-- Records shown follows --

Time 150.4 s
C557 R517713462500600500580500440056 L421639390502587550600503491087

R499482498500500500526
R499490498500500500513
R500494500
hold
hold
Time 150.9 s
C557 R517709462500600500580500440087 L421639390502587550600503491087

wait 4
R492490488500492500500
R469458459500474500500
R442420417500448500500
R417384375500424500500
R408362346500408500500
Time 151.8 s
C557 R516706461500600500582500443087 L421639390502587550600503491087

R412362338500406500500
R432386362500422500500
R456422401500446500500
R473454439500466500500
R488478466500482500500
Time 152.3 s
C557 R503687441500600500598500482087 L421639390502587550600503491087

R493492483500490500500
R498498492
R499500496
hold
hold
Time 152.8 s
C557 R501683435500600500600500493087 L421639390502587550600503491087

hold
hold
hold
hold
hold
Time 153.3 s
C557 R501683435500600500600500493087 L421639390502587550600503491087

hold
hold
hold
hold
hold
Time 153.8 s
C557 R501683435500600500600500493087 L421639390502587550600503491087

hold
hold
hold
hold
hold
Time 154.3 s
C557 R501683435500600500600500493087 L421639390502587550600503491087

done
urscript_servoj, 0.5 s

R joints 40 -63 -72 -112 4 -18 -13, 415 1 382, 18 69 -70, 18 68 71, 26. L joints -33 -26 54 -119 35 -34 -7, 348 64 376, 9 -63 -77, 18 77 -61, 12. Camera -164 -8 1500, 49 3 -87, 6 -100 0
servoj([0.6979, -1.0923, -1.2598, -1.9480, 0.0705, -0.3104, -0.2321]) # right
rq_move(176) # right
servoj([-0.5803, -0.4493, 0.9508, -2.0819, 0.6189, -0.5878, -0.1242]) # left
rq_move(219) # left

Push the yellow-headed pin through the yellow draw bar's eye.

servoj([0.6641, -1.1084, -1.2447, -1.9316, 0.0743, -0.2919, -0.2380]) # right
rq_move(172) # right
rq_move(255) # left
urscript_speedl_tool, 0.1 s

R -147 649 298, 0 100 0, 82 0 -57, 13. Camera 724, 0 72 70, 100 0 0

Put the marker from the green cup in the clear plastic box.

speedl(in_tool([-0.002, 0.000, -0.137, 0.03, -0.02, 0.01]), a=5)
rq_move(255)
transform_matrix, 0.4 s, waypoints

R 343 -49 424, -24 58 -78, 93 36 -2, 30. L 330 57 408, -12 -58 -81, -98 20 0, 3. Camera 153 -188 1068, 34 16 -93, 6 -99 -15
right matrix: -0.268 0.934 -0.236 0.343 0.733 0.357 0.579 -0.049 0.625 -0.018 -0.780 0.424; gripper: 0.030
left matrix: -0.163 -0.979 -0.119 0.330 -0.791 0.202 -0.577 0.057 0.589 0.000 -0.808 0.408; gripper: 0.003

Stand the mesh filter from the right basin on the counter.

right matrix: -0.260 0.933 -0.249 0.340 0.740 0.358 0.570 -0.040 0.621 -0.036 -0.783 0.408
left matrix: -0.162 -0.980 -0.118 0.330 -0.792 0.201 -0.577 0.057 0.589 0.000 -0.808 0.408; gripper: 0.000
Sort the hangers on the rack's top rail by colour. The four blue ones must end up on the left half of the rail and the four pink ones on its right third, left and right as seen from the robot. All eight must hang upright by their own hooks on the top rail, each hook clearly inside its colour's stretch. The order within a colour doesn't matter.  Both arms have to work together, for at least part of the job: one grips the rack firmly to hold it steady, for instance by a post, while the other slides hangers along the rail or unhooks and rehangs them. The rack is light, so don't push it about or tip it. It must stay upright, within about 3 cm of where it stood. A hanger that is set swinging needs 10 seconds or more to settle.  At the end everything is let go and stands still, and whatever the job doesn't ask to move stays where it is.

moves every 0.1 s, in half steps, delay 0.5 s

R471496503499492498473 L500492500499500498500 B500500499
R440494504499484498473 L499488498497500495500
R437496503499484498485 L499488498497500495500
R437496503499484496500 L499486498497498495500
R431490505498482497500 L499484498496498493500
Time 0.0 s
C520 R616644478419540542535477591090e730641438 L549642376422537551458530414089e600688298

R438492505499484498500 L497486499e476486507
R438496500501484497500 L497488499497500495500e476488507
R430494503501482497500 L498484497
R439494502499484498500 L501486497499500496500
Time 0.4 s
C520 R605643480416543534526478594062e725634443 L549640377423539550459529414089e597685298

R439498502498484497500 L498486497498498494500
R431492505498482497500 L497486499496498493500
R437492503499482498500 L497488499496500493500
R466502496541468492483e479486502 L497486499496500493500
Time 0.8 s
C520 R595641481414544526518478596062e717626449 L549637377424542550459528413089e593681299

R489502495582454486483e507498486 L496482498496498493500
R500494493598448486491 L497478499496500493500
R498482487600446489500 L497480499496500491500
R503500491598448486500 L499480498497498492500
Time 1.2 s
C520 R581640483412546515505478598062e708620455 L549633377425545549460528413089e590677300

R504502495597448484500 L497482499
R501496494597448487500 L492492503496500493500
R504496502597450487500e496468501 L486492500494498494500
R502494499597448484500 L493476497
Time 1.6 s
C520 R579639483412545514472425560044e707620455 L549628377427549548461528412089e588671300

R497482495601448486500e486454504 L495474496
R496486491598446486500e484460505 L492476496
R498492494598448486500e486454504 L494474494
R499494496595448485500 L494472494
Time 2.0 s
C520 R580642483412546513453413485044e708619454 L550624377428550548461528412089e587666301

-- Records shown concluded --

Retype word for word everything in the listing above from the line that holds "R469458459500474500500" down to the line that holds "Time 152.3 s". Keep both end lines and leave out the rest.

R469458459500474500500
R442420417500448500500
R417384375500424500500
R408362346500408500500
Time 151.8 s
C557 R516706461500600500582500443087 L421639390502587550600503491087

R412362338500406500500
R432386362500422500500
R456422401500446500500
R473454439500466500500
R488478466500482500500
Time 152.3 s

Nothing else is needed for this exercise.